I've been thinking a lot about where the death's head symbol, ☠, appears in the Python semantic analysis. The Python language, underneath all the churn and symbols, is only about 40 semantics in size (see: Python, The Full Monty), and most of those are fairly well-defined.

The problem lies in this simple example:

<code>def f(y):
    if y > 9:
        x = True
    return x</code>

This is where the ☠ symbol appears in the semantic specification. For the given environment Γ, the value of x is bool | ☠, meaning that it's possible this function terminates the program. If you pass a value less than 10, this function throws a fatal exception.

This particular case is easy to identify. But Python's class slots are stringly defined, and in some cases indistinguishable from hash tables. It's entirely possible to pass an object to a function, have the function manipulate the object's fields, and then return to the caller an object with unexpectedly missing fields, which trigger the ☠ semantic. This becomes even more problematic when we consider that those manipulations may come from tainted external data.

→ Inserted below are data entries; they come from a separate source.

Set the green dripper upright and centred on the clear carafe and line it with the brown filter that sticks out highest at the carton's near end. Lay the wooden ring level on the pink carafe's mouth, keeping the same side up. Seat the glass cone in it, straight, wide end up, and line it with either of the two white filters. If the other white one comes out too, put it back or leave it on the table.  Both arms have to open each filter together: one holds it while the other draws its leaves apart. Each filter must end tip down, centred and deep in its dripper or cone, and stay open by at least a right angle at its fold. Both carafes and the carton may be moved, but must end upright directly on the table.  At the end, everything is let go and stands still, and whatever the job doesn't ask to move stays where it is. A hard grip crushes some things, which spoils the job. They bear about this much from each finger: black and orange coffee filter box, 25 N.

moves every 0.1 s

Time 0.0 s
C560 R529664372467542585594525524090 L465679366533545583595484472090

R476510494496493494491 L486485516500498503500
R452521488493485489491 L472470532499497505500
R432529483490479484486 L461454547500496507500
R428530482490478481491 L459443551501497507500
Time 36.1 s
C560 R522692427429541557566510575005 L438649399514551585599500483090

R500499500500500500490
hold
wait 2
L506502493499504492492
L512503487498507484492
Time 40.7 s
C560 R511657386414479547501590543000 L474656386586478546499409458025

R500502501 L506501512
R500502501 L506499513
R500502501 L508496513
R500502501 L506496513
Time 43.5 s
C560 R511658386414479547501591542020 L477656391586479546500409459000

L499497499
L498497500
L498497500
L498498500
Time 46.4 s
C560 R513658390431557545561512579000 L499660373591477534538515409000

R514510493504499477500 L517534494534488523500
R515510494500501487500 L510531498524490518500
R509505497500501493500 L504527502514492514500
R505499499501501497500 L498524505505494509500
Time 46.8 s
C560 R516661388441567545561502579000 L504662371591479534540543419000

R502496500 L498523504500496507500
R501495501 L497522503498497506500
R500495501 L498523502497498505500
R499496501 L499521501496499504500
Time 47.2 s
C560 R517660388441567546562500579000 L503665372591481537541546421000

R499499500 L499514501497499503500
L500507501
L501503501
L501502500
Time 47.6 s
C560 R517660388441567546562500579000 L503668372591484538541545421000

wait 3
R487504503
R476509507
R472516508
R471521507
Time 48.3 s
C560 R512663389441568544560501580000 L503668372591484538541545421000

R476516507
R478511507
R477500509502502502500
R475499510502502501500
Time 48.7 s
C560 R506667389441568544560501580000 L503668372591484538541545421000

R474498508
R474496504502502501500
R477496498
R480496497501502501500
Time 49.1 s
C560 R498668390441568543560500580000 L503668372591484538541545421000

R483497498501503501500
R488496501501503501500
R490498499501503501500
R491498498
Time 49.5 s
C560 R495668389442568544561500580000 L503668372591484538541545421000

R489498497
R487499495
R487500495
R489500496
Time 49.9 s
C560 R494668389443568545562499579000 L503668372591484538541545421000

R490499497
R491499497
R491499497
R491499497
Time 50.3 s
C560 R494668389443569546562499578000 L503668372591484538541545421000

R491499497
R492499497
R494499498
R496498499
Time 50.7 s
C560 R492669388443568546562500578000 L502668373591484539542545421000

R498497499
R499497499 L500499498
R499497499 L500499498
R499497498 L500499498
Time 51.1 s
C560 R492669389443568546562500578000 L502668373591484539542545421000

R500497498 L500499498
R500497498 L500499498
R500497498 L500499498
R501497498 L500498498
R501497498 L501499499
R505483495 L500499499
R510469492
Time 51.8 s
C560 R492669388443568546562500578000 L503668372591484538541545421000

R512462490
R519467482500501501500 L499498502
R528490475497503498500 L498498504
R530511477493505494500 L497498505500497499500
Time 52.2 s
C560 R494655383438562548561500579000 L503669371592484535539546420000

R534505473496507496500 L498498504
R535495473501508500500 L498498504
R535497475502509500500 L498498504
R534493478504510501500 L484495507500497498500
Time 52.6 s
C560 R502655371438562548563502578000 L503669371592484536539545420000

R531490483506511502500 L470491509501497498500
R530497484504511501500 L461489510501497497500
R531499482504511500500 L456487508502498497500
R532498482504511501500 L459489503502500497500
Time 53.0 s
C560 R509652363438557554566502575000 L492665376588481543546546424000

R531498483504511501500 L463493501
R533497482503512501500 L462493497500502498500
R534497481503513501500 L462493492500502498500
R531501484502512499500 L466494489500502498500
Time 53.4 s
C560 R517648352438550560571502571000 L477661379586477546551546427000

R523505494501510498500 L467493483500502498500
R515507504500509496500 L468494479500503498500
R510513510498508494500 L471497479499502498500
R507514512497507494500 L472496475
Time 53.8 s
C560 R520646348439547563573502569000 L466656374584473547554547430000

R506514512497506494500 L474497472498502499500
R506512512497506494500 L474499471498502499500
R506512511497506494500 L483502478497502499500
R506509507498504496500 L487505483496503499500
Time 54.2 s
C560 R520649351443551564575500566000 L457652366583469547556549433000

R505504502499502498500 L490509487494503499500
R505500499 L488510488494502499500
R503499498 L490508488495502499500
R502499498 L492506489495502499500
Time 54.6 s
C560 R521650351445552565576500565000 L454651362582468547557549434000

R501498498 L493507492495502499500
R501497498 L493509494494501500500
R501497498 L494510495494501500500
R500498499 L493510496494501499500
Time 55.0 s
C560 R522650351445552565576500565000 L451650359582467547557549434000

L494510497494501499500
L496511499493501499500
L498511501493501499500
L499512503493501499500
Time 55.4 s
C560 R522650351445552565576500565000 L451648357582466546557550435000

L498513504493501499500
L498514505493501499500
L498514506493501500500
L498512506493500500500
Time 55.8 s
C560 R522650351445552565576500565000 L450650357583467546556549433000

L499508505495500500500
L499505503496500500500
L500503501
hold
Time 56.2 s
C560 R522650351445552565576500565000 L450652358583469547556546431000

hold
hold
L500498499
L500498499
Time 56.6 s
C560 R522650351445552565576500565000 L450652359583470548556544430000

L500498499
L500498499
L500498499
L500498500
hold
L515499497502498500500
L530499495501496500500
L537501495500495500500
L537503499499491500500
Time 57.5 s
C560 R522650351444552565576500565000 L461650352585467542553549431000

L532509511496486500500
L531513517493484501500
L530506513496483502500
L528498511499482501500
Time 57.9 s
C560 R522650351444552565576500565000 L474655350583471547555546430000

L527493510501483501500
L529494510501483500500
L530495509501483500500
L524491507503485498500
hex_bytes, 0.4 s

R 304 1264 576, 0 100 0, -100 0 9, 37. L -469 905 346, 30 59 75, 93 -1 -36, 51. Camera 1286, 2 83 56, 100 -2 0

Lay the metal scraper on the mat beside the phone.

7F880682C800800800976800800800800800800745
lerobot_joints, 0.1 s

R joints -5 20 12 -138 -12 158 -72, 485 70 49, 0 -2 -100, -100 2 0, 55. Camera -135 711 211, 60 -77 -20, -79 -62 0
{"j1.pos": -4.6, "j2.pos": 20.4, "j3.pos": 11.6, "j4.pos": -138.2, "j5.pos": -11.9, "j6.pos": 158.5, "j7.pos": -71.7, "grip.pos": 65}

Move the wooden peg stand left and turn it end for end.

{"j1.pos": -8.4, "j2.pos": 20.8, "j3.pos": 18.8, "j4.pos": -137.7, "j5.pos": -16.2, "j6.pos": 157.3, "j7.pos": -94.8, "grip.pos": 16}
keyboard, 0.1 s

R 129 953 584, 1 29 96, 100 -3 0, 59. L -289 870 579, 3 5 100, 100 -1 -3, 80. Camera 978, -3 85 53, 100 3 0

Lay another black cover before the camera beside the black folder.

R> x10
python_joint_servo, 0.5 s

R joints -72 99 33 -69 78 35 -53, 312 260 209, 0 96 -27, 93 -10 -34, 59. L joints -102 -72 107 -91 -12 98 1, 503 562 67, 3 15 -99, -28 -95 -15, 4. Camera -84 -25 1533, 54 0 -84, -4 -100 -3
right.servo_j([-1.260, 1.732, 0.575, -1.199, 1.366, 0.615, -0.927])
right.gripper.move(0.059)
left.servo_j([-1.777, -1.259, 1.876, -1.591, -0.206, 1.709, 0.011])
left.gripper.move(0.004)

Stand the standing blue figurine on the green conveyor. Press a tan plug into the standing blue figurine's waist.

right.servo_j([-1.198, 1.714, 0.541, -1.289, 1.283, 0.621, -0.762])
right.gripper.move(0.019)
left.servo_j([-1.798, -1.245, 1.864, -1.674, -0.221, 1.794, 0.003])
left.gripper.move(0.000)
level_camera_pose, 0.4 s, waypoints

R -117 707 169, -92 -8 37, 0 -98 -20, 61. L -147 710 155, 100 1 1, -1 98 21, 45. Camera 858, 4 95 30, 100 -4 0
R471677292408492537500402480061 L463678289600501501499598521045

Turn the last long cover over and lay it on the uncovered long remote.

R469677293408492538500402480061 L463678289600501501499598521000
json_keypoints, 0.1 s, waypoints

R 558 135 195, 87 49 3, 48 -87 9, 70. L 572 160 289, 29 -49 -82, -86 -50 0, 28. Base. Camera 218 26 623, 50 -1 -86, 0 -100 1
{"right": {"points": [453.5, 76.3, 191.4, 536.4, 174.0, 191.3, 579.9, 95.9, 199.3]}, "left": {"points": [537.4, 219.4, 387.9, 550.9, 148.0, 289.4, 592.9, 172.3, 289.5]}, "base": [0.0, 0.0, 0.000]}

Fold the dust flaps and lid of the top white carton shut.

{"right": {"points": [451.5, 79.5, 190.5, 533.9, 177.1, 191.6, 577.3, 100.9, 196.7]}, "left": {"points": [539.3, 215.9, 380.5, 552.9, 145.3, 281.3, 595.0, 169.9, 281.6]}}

The problem is that literally all values in Python come with an implicit v|☠ as their bound value when a scope is entered. It is impossible for a Python to be provably correct. The external source of names is a significant problem, as unlike Perl, Python lacks a language-based mechanism for tracking tainted data. This has lead to some fantastic magic, such as Django's ORM, but it also leads to fragile coding practices.

Python manages this with a robust try/catch mechanism that developers learn to just throw around broken functions. That seems to be "good enough," and certainly Python's popularity is a sign that Python got something right. I just can't help but feel that there has to be a way to get one step further: to secure Python against its ☠ deathwish and retain most of Python's flexibility. I wonder how many of Python's 100 most popular libraries are dependent upon the v|☠ behavior, and how much of that can be identified and automatically fixed by static analysis.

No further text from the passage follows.